Thematic investing is powerful because your are following a theme which is being supported by many others. This theme is usually one which is seen as disruptive. When this theme comes good, it will change the economic landscape. Investors flock to these schemes due to the high growth prospects they can deliver. Like all investments, there are pitfalls to avoid though!
Understand thematic investing
Opportunities it presents
Risks you should be aware of
Thematic investing requires identifying a theme and then backing it. You can achieve this by buying individual stocks or even funds which target specific sectors. Currently technology stocks are seen as a strong theme to back. This theme is based around the growing use of technology, but is expected to develop into a secondary theme, where we come to rely on technology to work, and even socialise from home.
Zoom Video Communications Inc whose shares are up nearly 50% since mid March, is an example of how thematic investing can be very powerful. Other ways to invest, are through a fund or ETF, which focuses on a thematic sector such as technology. Finally there are investment trusts such as Scottish Mortgage, which focus on disruptive companies across sectors.
This is the tricky part! Any investor buying into the online-shopping-is-replacing-the-high-street-theme, could of been forgiven for losing belief with AO world. Thematic investors would have identified its business model of selling white goods online as one for the future. Frustratingly the shares have range traded and worst, drop substantially over the last couple of years.
Yet if you had bought AO World in mid March, you would be +60% as investors backed its business model in light of the Coronavirus lock down and social distancing demands.
Right theme… wrong time.
Technology has been a huge out performer for the last 10 years, but was once a fad. The dot.com bubble of the late 1990’s is an example. Many investors lost money due to the theme not being backed by solid financials, in particular cash flow. Fast forward to 2020 and big tech companies are sitting on large cash reserves from ever increasing sales.
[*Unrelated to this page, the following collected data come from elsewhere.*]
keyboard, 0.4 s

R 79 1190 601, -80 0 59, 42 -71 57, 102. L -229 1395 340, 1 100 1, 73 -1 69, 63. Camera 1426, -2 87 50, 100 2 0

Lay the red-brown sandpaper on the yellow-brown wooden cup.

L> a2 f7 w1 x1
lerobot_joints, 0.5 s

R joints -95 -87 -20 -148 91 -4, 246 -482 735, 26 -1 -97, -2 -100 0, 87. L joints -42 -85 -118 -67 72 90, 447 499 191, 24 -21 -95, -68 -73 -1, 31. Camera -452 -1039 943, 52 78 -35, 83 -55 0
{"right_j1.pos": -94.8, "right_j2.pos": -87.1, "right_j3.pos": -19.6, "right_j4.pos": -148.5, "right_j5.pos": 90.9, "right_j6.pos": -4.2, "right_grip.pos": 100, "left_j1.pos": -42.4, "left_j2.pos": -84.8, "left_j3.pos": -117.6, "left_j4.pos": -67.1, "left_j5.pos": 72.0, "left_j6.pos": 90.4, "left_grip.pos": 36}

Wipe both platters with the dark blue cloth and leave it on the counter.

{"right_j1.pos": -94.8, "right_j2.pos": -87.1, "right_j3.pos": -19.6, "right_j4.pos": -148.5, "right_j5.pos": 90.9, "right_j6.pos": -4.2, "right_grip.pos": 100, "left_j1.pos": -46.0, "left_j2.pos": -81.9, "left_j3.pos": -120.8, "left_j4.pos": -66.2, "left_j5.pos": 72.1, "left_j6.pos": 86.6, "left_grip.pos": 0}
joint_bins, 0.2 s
Sometimes a theme can be correct, but the money making (cash generation) does not necessarily follow through until later.
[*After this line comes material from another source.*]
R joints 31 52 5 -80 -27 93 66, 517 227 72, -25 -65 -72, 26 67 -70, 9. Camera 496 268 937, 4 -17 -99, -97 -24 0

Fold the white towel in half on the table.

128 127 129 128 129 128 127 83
Future themes can be divided in the ones we already know are going to become reality, such as an increase in working from home, and ones we don’t know about. Working from home means firms who provide software and technological solutions will do well.
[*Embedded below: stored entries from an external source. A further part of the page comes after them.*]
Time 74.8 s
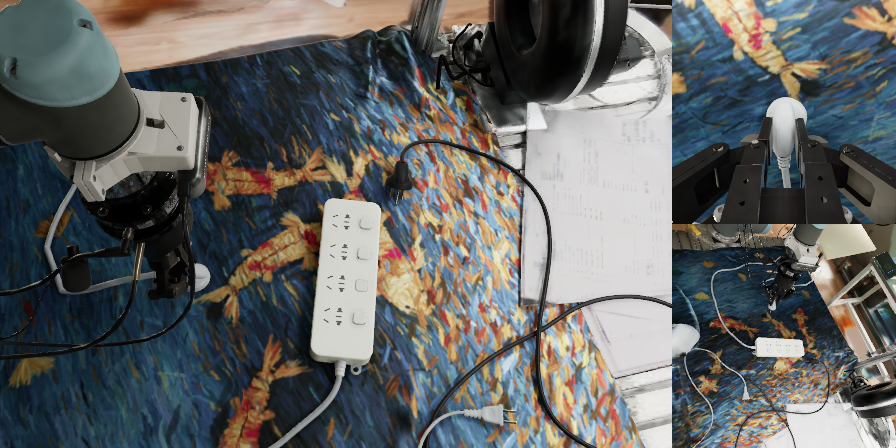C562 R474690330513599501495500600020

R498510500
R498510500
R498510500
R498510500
Renewable energy, though wind farms and solar panel manufacturers are clear favourites but still have further to go. BP is already active in this sphere, which suggests it sees a future in it – maybe at the expense of oil? If oil majors invest in renewable energy, then one can appreciate how powerful thematic investing can be.
Look out for government support. The German government is encouraging Germans to buy electric cars, which will be a boon to electric car makers at the affordable end of the market, such as Volkswagen.
Cannabis is seen as an exciting opportunity, as it increasingly becomes legalized. Some feel it has a future as a form of pain relief for illnesses. It is also legal to smoke in Canada. After the initial excitement, returns have been mixed. Innovative Industrial Properties inc, HEXO Corp. and GW pharmaceuticals plc are either down substantially or range bound.
Another recent theme has been the rise of Environmental, social and governance, or ESG for short. This is where companies display care to the environment, its employees and to the such things as shareholder pay. The argument being that if you not look after the above in the process of business, you will damaging parts of our society. Theoretically, companies which manage to display concern will survive longer due to having engaged staff and shareholders.
It is not completely clear how to achieve ESG compliance. How could an oil company achieve this, when their operations are inherently polluting. BP recently stated that they had an ambition to be carbon neutral by 2050. One has to wonder if this theme and the take up by companies is part of a marketing strategy, rather than a true attempt at change. For investors you need to decide whether excluding entire sectors from your portfolio is worthwhile returns wise.
Never forget that what drives equities is earnings upgrades. For better or for worst, sometimes these upgrades are driven by creative accounting. This means you can lose everything if the theme does not come through. The braver ones among you may be able to surf a wave of irrational exuberance. This could also lead to overvalued stocks in a sector that many investors feel is the next best thing.
Spotting a winner-take-all theme is difficult and best left to professional investors. Their offerings in funds and investment trusts are well worth it. Keep a close eye on performance though, and check what their top 10 holdings are actually doing. Are these holdings really in line with a thematic theme?
Don’t beat yourself up if you miss the first move.
It is unlikely that investors who bought into Apple and Google at the start are still shareholders today. Once you do buy in and enjoy strong share price appreciation, keep a disciplined approach by regularly banking profits through reducing your holding(s). You can ensure that if the theme does not eventually come through, you have still made some money!